During use of only one of the standards, the parameters of the
Viterbi decoder, may for example, be set so that the number of
soft-bits=6, and the size of the trace-back=3 Kbit. During the
hand-off there is need to implement two decoders using the same
hardware. This can be done by decreasing the number of soft-bits
(e.g. 3 and 3), e.g., the size of the trace-back (e.g. 3 and 3
Kbit), using for example, reduced state decoding, sequential
decoding algorithms, etc.
[0028] Examples of reconfigurable architecture for the hand-off
described above are described in United States Patent Published
Application Nos. 2006/0010272 (Jan. 12, 2006) directed to a
Low-Power Reconfigurable Architecture For Simultaneous
Implementation Of Distinct Communication Standards invented by
Doron Solomon and Gilad Garon; 2006/0010188 directed to A Method of
and Apparatus for Implementing Fast Orthogonal Transforms of
Variable Size invented by Doron Solomon and Gilad Garon; and
2006/0048037 (Mar. 2, 2006) directed to A Method Of And Apparatus
For Implementing A Reconfigurable Trellis-Type Decoding invented by
Doron Solomon and Gilad Garon, all assigned to the present assignee
and all of which are incorporated herein by reference.

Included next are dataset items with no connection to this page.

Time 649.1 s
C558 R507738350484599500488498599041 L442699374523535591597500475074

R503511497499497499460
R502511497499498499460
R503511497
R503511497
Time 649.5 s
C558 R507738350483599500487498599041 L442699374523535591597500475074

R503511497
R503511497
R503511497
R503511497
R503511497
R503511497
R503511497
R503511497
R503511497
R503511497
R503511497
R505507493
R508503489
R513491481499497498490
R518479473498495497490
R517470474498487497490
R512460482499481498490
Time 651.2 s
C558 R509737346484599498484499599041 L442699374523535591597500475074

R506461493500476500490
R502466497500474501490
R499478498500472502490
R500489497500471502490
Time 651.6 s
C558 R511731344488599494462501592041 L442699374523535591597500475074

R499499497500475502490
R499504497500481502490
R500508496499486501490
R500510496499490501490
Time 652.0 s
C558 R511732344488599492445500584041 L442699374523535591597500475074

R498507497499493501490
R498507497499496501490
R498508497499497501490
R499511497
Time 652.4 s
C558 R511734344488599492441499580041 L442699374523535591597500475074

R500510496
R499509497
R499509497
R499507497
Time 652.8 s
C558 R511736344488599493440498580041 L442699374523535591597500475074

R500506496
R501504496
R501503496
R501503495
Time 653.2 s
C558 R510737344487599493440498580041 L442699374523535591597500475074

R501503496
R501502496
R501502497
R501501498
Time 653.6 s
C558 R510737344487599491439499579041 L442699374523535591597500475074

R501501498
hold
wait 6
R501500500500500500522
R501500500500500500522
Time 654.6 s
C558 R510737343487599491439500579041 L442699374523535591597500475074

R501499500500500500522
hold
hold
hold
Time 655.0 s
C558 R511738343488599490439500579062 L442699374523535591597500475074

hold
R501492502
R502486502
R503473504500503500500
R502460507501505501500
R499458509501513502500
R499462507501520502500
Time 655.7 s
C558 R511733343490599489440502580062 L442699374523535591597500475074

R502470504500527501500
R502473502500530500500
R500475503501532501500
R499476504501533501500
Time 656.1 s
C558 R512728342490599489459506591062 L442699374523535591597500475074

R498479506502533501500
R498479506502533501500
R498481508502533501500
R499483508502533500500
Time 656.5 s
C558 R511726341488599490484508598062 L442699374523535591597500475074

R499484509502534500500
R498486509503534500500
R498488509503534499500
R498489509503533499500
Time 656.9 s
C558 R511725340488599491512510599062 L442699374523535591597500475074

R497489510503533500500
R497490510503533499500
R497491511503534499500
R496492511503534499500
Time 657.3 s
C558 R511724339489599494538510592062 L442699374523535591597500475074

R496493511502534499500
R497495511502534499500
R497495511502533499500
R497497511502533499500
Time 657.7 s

[0029] United States Patent Published Application Nos. 2006/0010272
(Jan. 12, 2006) describes a chip architecture for use in processing
signals encoded in accordance with any one of a plurality of
communication protocols each defined by a series of algorithms is
disclosed. The chip architecture comprises a plurality of
megafunctions, each in the form of reusable, reconfigurable
functional blocks for use in implementing different algorithms
necessary for implementing the physical layer of each of the
communication protocols; and a plurality of switches configured to
respond to select control signals so as to interconnect the
necessary megafunctions for processing the signals encoded with
each of the protocols. Preferably, at least some of the same
megafunctions are used with algorithms of two or more
protocols.
[0030] Accordingly, one preferred embodiment of a system for
providing a hand-off according to one aspect of the invention
includes an integrated chip architecture using the teachings of
United States Patent Published Application Nos. 2006/0010272 (Jan.
12, 2006) to provide the necessary megafunctions, each in the form
of reusable, reconfigurable functional blocks for use in
implementing different algorithms necessary for implementing the
physical layer of each of the communication protocols before,
during and after a hand off between two different protocols.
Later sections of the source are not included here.